I rounded the corners of the brass sheets that serve as capacitor plates and also as the electrodes of the laser, smoothed the edges at the corners and ends (but not the edges that face each other and serve as electrodes for the laser), and threw the prototype together, using old lead-acid batteries as weights to hold the capacitor plates down (and also to hold the electrical attachments to them). Because the brass pieces are formed by stamping them out of larger sheets, one face of each is slightly convex and the other is slightly concave; I put them with the convex sides down. I had two 1.8K power resistors left over from something else, so I used those as a charging resistor. The spark gap is a slightly fancy variant of Jarrod Kinsey’s design; I used carriage bolts as electrodes. One of the bolts is mounted on a sheet of brass shim; the other is weighted down to the ground plane.
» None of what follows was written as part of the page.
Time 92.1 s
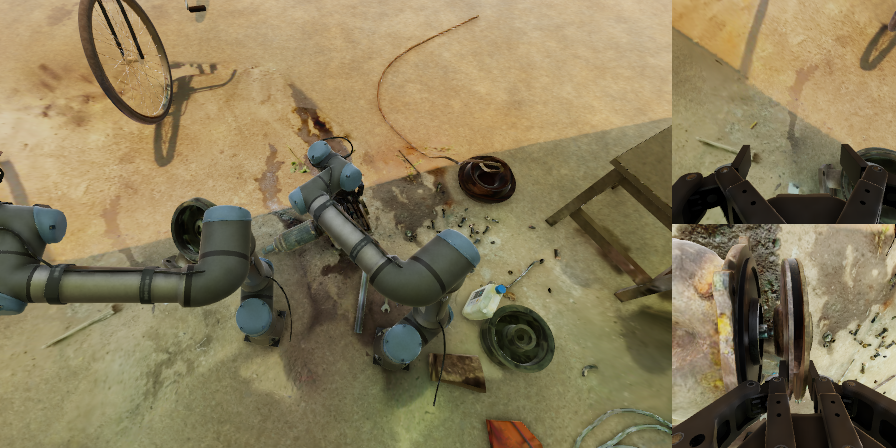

Once I had all of the parts at the table, I think it took me all of 15 or 20 minutes to put the laser together. Much to my surprise, it then took me only about 10 more minutes to tweak it to the point at which I saw laser light from it. Mind you, this is probably the lousiest laser I have ever built. It lases maybe once every 25 or 30 times it fires, on average. …But it does lase!
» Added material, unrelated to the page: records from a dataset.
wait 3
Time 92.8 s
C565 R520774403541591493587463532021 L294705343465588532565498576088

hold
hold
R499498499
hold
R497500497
Here are some photos. First, two overviews:
(The black mug at the left edge of the first photo and the lower left corner of the second photo is a weight that is holding the ground lead in contact with the ground plane. The Honeywell mug is maintaining the position of one of the spark gap electrodes, and keeping it in contact with the ground plane. The yellow “Dr. Science” mug [the one that says “I Know More Than You Do”] blocks the light from the spark gap so it doesn’t interfere with my view of the laser light on the paper target.)
Next, a picture of the spark gap with some sparks in it (I didn’t take the time to try to capture it with a single spark), and a picture showing part of the laser channel, with bright sparks in it. These are usually undesirable, because they tend to occur early in the firing cycle, and when that happens they prevent the laser from working correctly; but occasionally they occur after lasing has ceased, and when that’s the case they can be ignored unless they damage the surfaces of the electrodes.
In this particular case, it seems that the power supply ramps up the voltage faster than the 3.6K of resistor can keep up with it, and many of the sparks I see are occurring during charging, long after the discharge has finished. (I can actually hear some of them, which I wouldn’t be able to do if they were occurring sooner.) I will replace the charging resistor with an inductor soon.
Finally, a picture of some output, causing a piece of white paper to fluoresce. Sorry I don’t have more pixels of this, but the spot is small, and I wanted to keep the camera a slight distance away from the HV leads.
Now that you’ve seen how straightforward this can be, let’s do a slightly better job of it…
A Better Laser
First things first: let’s take a look at what we have, so we can decide what to change. Here are two views of the electrode profile:
As you can see, it is ridiculously rough. One thing we are going to have to do is clean it up and make it smoother.
Another item that may change is the dielectric. As Jarrod Kinsey has pointed out, a thinner dielectric is associated with lower inductance, and in a laser of this type that becomes an important issue. If I use 2 thicknesses of overhead transparency the capacitance increases only modestly because the dielectric constant is lower; but the inductance should also decrease, and that should compensate. In fact, with some luck it should more than compensate. In combination with the slight increase in stored energy, that should significantly enhance the performance… if the dielectric can withstand 12,000 Volts.
Another way to decrease the inductance is to change the design of the spark gap. That is one of the first things I want to try.
(2011.0413, early evening)
I have made only minor revisions so far, but the performance has significantly improved. First, I moved the plastic sheet slightly to the side, because it was showing signs of contamination, electrode material deposited on it from all of the sparking. That material is now underneath one of the capacitor plates, where it cannot get in the way.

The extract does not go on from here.